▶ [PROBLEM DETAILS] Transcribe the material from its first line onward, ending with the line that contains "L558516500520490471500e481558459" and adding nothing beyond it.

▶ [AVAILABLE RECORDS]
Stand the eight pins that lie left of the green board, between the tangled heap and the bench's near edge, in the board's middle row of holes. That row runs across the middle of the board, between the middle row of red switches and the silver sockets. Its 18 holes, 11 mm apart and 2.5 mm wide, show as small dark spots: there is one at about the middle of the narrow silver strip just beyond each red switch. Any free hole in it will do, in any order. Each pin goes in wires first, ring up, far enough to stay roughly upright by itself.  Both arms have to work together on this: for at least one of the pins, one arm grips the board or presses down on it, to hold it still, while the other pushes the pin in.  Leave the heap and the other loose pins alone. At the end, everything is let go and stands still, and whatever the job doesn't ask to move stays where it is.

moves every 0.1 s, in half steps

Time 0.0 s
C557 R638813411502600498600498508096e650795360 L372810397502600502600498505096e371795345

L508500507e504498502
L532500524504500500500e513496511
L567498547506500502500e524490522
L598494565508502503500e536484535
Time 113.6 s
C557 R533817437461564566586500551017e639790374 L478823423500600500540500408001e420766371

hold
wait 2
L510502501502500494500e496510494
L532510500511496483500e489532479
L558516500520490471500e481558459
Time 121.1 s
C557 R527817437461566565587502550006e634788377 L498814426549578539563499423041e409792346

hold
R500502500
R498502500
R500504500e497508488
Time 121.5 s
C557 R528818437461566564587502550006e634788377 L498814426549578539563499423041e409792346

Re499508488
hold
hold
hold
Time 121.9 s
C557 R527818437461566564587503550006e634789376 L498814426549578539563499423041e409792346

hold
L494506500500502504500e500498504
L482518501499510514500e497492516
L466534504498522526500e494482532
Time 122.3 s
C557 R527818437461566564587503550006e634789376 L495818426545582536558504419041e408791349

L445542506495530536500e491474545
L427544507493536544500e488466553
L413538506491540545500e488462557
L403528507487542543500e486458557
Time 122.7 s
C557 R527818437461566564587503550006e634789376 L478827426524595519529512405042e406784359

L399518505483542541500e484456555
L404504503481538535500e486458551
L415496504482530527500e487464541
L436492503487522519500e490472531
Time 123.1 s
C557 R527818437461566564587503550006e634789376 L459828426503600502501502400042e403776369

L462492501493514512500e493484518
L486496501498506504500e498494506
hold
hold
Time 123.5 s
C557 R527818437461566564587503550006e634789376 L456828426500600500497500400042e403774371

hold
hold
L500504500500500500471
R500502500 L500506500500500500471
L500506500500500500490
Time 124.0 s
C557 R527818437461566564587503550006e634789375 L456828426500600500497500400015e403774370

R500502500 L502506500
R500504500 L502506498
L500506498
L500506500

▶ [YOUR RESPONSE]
Stand the eight pins that lie left of the green board, between the tangled heap and the bench's near edge, in the board's middle row of holes. That row runs across the middle of the board, between the middle row of red switches and the silver sockets. Its 18 holes, 11 mm apart and 2.5 mm wide, show as small dark spots: there is one at about the middle of the narrow silver strip just beyond each red switch. Any free hole in it will do, in any order. Each pin goes in wires first, ring up, far enough to stay roughly upright by itself.  Both arms have to work together on this: for at least one of the pins, one arm grips the board or presses down on it, to hold it still, while the other pushes the pin in.  Leave the heap and the other loose pins alone. At the end, everything is let go and stands still, and whatever the job doesn't ask to move stays where it is.

moves every 0.1 s, in half steps

Time 0.0 s
C557 R638813411502600498600498508096e650795360 L372810397502600502600498505096e371795345

L508500507e504498502
L532500524504500500500e513496511
L567498547506500502500e524490522
L598494565508502503500e536484535
Time 113.6 s
C557 R533817437461564566586500551017e639790374 L478823423500600500540500408001e420766371

hold
wait 2
L510502501502500494500e496510494
L532510500511496483500e489532479
L558516500520490471500e481558459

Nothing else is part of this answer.